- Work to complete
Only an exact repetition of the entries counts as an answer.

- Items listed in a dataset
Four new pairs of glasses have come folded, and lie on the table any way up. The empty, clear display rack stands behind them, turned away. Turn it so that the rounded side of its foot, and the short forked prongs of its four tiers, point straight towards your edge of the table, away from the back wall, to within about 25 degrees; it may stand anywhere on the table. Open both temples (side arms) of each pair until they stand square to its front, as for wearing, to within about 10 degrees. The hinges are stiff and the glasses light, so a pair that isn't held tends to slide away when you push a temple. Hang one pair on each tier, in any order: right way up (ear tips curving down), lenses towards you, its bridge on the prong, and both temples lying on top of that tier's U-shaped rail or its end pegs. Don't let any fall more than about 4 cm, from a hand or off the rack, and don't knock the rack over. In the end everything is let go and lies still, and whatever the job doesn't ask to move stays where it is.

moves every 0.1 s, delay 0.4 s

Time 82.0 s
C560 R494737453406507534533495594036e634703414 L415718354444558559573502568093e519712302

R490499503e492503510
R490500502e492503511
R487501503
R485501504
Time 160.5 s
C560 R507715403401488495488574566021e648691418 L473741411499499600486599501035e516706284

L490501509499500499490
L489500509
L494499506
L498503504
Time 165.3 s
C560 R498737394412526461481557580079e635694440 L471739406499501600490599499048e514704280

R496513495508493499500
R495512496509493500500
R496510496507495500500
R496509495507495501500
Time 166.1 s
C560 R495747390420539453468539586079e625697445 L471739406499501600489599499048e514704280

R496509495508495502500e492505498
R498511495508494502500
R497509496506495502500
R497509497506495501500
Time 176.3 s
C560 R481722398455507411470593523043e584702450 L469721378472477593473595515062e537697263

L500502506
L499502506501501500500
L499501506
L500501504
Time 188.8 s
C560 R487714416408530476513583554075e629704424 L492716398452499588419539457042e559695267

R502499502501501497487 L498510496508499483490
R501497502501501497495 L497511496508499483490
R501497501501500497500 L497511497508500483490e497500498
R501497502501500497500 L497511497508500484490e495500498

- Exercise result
Four new pairs of glasses have come folded, and lie on the table any way up. The empty, clear display rack stands behind them, turned away. Turn it so that the rounded side of its foot, and the short forked prongs of its four tiers, point straight towards your edge of the table, away from the back wall, to within about 25 degrees; it may stand anywhere on the table. Open both temples (side arms) of each pair until they stand square to its front, as for wearing, to within about 10 degrees. The hinges are stiff and the glasses light, so a pair that isn't held tends to slide away when you push a temple. Hang one pair on each tier, in any order: right way up (ear tips curving down), lenses towards you, its bridge on the prong, and both temples lying on top of that tier's U-shaped rail or its end pegs. Don't let any fall more than about 4 cm, from a hand or off the rack, and don't knock the rack over. In the end everything is let go and lies still, and whatever the job doesn't ask to move stays where it is.

moves every 0.1 s, delay 0.4 s

Time 82.0 s
C560 R494737453406507534533495594036e634703414 L415718354444558559573502568093e519712302

R490499503e492503510
R490500502e492503511
R487501503
R485501504
Time 160.5 s
C560 R507715403401488495488574566021e648691418 L473741411499499600486599501035e516706284

L490501509499500499490
L489500509
L494499506
L498503504
Time 165.3 s
C560 R498737394412526461481557580079e635694440 L471739406499501600490599499048e514704280

R496513495508493499500
R495512496509493500500
R496510496507495500500
R496509495507495501500
Time 166.1 s
C560 R495747390420539453468539586079e625697445 L471739406499501600489599499048e514704280

R496509495508495502500e492505498
R498511495508494502500
R497509496506495502500
R497509497506495501500
Time 176.3 s
C560 R481722398455507411470593523043e584702450 L469721378472477593473595515062e537697263

L500502506
L499502506501501500500
L499501506
L500501504
Time 188.8 s
C560 R487714416408530476513583554075e629704424 L492716398452499588419539457042e559695267

R502499502501501497487 L498510496508499483490
R501497502501501497495 L497511496508499483490
R501497501501500497500 L497511497508500483490e497500498
R501497502501500497500 L497511497508500484490e495500498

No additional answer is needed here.